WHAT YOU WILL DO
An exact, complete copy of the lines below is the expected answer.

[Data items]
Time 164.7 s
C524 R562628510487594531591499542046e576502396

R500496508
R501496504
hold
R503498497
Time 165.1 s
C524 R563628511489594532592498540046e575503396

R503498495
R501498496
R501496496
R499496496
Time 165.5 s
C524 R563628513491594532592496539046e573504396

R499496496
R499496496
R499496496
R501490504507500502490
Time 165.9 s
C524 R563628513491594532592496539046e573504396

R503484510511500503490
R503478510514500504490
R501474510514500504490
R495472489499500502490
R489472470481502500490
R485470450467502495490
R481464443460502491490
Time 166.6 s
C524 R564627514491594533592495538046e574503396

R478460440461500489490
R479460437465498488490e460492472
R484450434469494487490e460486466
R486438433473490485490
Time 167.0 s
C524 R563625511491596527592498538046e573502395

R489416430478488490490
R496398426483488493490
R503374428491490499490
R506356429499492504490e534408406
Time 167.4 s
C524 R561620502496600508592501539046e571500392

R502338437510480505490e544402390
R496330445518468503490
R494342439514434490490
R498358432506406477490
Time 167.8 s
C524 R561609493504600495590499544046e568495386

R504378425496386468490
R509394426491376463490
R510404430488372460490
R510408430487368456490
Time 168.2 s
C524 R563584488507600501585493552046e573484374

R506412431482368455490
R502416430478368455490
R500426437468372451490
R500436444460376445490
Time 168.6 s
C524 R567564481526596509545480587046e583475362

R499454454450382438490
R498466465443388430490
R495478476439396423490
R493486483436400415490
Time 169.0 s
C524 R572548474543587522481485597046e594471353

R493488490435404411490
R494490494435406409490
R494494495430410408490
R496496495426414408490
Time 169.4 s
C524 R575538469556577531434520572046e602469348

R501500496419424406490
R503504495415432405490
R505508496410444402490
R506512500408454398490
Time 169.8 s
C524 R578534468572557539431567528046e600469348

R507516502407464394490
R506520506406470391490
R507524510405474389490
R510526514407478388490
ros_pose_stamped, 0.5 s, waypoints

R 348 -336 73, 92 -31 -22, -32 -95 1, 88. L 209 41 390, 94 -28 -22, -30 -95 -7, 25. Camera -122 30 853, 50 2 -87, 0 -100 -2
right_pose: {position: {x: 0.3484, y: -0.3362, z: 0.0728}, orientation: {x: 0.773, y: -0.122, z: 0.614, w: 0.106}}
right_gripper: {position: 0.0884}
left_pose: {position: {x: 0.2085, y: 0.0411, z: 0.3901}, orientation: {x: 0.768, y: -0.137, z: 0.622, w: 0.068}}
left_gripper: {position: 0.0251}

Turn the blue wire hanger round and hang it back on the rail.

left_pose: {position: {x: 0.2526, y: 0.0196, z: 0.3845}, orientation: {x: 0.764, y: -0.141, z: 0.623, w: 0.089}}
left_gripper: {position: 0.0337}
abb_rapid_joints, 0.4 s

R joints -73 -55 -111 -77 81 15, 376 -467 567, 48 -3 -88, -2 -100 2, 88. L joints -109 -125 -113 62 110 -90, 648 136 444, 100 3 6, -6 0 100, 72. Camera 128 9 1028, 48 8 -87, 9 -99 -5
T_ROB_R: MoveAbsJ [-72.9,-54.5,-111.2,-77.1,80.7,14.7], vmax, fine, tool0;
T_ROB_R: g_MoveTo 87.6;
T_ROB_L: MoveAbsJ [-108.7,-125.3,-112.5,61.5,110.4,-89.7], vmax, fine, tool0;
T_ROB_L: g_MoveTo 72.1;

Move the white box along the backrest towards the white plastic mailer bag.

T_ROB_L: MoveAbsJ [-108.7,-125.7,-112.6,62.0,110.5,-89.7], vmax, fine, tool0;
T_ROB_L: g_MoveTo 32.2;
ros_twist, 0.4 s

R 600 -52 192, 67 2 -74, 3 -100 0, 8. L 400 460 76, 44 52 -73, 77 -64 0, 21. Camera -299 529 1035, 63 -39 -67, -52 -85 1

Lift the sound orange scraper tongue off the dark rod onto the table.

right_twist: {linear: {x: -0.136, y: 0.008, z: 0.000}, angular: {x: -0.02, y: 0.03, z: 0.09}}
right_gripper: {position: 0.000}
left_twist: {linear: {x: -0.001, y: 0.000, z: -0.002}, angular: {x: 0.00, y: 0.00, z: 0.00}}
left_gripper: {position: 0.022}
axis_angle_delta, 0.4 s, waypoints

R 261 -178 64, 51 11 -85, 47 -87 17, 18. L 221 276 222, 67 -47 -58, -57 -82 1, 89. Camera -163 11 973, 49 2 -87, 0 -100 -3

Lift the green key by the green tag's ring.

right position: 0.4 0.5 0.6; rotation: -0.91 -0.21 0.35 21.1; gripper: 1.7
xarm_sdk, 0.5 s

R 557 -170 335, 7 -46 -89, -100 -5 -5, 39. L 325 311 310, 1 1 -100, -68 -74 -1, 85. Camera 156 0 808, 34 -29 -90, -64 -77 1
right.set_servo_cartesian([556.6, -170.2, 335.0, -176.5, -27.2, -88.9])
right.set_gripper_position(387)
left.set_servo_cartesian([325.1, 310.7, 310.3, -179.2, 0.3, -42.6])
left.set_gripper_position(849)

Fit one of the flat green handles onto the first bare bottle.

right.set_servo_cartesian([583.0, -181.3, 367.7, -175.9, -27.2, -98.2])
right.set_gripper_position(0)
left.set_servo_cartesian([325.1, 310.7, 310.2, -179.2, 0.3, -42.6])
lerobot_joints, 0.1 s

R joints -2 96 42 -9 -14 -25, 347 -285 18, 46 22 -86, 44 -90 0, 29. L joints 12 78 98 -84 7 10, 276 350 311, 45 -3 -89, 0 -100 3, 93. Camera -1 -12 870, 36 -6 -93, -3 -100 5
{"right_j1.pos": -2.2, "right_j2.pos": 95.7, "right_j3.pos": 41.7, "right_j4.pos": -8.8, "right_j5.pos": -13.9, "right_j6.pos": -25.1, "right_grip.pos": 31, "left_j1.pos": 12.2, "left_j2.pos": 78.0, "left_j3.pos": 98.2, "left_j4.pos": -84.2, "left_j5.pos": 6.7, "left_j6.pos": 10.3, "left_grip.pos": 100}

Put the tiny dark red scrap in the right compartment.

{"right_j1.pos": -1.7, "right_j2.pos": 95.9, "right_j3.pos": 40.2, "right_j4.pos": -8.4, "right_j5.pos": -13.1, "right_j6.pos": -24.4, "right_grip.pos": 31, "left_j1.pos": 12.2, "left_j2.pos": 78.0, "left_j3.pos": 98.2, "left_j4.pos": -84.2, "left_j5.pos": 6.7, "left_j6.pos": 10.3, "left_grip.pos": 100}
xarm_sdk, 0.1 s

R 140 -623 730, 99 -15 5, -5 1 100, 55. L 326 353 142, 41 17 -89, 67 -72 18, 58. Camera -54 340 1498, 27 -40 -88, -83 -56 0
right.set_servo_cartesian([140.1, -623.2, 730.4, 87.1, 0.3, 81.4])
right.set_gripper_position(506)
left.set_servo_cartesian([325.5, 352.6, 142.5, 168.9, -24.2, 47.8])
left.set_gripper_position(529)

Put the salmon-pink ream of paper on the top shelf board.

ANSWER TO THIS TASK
Time 164.7 s
C524 R562628510487594531591499542046e576502396

R500496508
R501496504
hold
R503498497
Time 165.1 s
C524 R563628511489594532592498540046e575503396

R503498495
R501498496
R501496496
R499496496
Time 165.5 s
C524 R563628513491594532592496539046e573504396

R499496496
R499496496
R499496496
R501490504507500502490
Time 165.9 s
C524 R563628513491594532592496539046e573504396

R503484510511500503490
R503478510514500504490
R501474510514500504490
R495472489499500502490
R489472470481502500490
R485470450467502495490
R481464443460502491490
Time 166.6 s
C524 R564627514491594533592495538046e574503396

R478460440461500489490
R479460437465498488490e460492472
R484450434469494487490e460486466
R486438433473490485490
Time 167.0 s
C524 R563625511491596527592498538046e573502395

R489416430478488490490
R496398426483488493490
R503374428491490499490
R506356429499492504490e534408406
Time 167.4 s
C524 R561620502496600508592501539046e571500392

R502338437510480505490e544402390
R496330445518468503490
R494342439514434490490
R498358432506406477490
Time 167.8 s
C524 R561609493504600495590499544046e568495386

R504378425496386468490
R509394426491376463490
R510404430488372460490
R510408430487368456490
Time 168.2 s
C524 R563584488507600501585493552046e573484374

R506412431482368455490
R502416430478368455490
R500426437468372451490
R500436444460376445490
Time 168.6 s
C524 R567564481526596509545480587046e583475362

R499454454450382438490
R498466465443388430490
R495478476439396423490
R493486483436400415490
Time 169.0 s
C524 R572548474543587522481485597046e594471353

R493488490435404411490
R494490494435406409490
R494494495430410408490
R496496495426414408490
Time 169.4 s
C524 R575538469556577531434520572046e602469348

R501500496419424406490
R503504495415432405490
R505508496410444402490
R506512500408454398490
Time 169.8 s
C524 R578534468572557539431567528046e600469348

R507516502407464394490
R506520506406470391490
R507524510405474389490
R510526514407478388490
ros_pose_stamped, 0.5 s, waypoints

R 348 -336 73, 92 -31 -22, -32 -95 1, 88. L 209 41 390, 94 -28 -22, -30 -95 -7, 25. Camera -122 30 853, 50 2 -87, 0 -100 -2
right_pose: {position: {x: 0.3484, y: -0.3362, z: 0.0728}, orientation: {x: 0.773, y: -0.122, z: 0.614, w: 0.106}}
right_gripper: {position: 0.0884}
left_pose: {position: {x: 0.2085, y: 0.0411, z: 0.3901}, orientation: {x: 0.768, y: -0.137, z: 0.622, w: 0.068}}
left_gripper: {position: 0.0251}

Turn the blue wire hanger round and hang it back on the rail.

left_pose: {position: {x: 0.2526, y: 0.0196, z: 0.3845}, orientation: {x: 0.764, y: -0.141, z: 0.623, w: 0.089}}
left_gripper: {position: 0.0337}
abb_rapid_joints, 0.4 s

R joints -73 -55 -111 -77 81 15, 376 -467 567, 48 -3 -88, -2 -100 2, 88. L joints -109 -125 -113 62 110 -90, 648 136 444, 100 3 6, -6 0 100, 72. Camera 128 9 1028, 48 8 -87, 9 -99 -5
T_ROB_R: MoveAbsJ [-72.9,-54.5,-111.2,-77.1,80.7,14.7], vmax, fine, tool0;
T_ROB_R: g_MoveTo 87.6;
T_ROB_L: MoveAbsJ [-108.7,-125.3,-112.5,61.5,110.4,-89.7], vmax, fine, tool0;
T_ROB_L: g_MoveTo 72.1;

Move the white box along the backrest towards the white plastic mailer bag.

T_ROB_L: MoveAbsJ [-108.7,-125.7,-112.6,62.0,110.5,-89.7], vmax, fine, tool0;
T_ROB_L: g_MoveTo 32.2;
ros_twist, 0.4 s

R 600 -52 192, 67 2 -74, 3 -100 0, 8. L 400 460 76, 44 52 -73, 77 -64 0, 21. Camera -299 529 1035, 63 -39 -67, -52 -85 1

Lift the sound orange scraper tongue off the dark rod onto the table.

right_twist: {linear: {x: -0.136, y: 0.008, z: 0.000}, angular: {x: -0.02, y: 0.03, z: 0.09}}
right_gripper: {position: 0.000}
left_twist: {linear: {x: -0.001, y: 0.000, z: -0.002}, angular: {x: 0.00, y: 0.00, z: 0.00}}
left_gripper: {position: 0.022}
axis_angle_delta, 0.4 s, waypoints

R 261 -178 64, 51 11 -85, 47 -87 17, 18. L 221 276 222, 67 -47 -58, -57 -82 1, 89. Camera -163 11 973, 49 2 -87, 0 -100 -3

Lift the green key by the green tag's ring.

right position: 0.4 0.5 0.6; rotation: -0.91 -0.21 0.35 21.1; gripper: 1.7
xarm_sdk, 0.5 s

R 557 -170 335, 7 -46 -89, -100 -5 -5, 39. L 325 311 310, 1 1 -100, -68 -74 -1, 85. Camera 156 0 808, 34 -29 -90, -64 -77 1
right.set_servo_cartesian([556.6, -170.2, 335.0, -176.5, -27.2, -88.9])
right.set_gripper_position(387)
left.set_servo_cartesian([325.1, 310.7, 310.3, -179.2, 0.3, -42.6])
left.set_gripper_position(849)

Fit one of the flat green handles onto the first bare bottle.

right.set_servo_cartesian([583.0, -181.3, 367.7, -175.9, -27.2, -98.2])
right.set_gripper_position(0)
left.set_servo_cartesian([325.1, 310.7, 310.2, -179.2, 0.3, -42.6])
lerobot_joints, 0.1 s

R joints -2 96 42 -9 -14 -25, 347 -285 18, 46 22 -86, 44 -90 0, 29. L joints 12 78 98 -84 7 10, 276 350 311, 45 -3 -89, 0 -100 3, 93. Camera -1 -12 870, 36 -6 -93, -3 -100 5
{"right_j1.pos": -2.2, "right_j2.pos": 95.7, "right_j3.pos": 41.7, "right_j4.pos": -8.8, "right_j5.pos": -13.9, "right_j6.pos": -25.1, "right_grip.pos": 31, "left_j1.pos": 12.2, "left_j2.pos": 78.0, "left_j3.pos": 98.2, "left_j4.pos": -84.2, "left_j5.pos": 6.7, "left_j6.pos": 10.3, "left_grip.pos": 100}

Put the tiny dark red scrap in the right compartment.

{"right_j1.pos": -1.7, "right_j2.pos": 95.9, "right_j3.pos": 40.2, "right_j4.pos": -8.4, "right_j5.pos": -13.1, "right_j6.pos": -24.4, "right_grip.pos": 31, "left_j1.pos": 12.2, "left_j2.pos": 78.0, "left_j3.pos": 98.2, "left_j4.pos": -84.2, "left_j5.pos": 6.7, "left_j6.pos": 10.3, "left_grip.pos": 100}
xarm_sdk, 0.1 s

R 140 -623 730, 99 -15 5, -5 1 100, 55. L 326 353 142, 41 17 -89, 67 -72 18, 58. Camera -54 340 1498, 27 -40 -88, -83 -56 0
right.set_servo_cartesian([140.1, -623.2, 730.4, 87.1, 0.3, 81.4])
right.set_gripper_position(506)
left.set_servo_cartesian([325.5, 352.6, 142.5, 168.9, -24.2, 47.8])
left.set_gripper_position(529)

Put the salmon-pink ream of paper on the top shelf board.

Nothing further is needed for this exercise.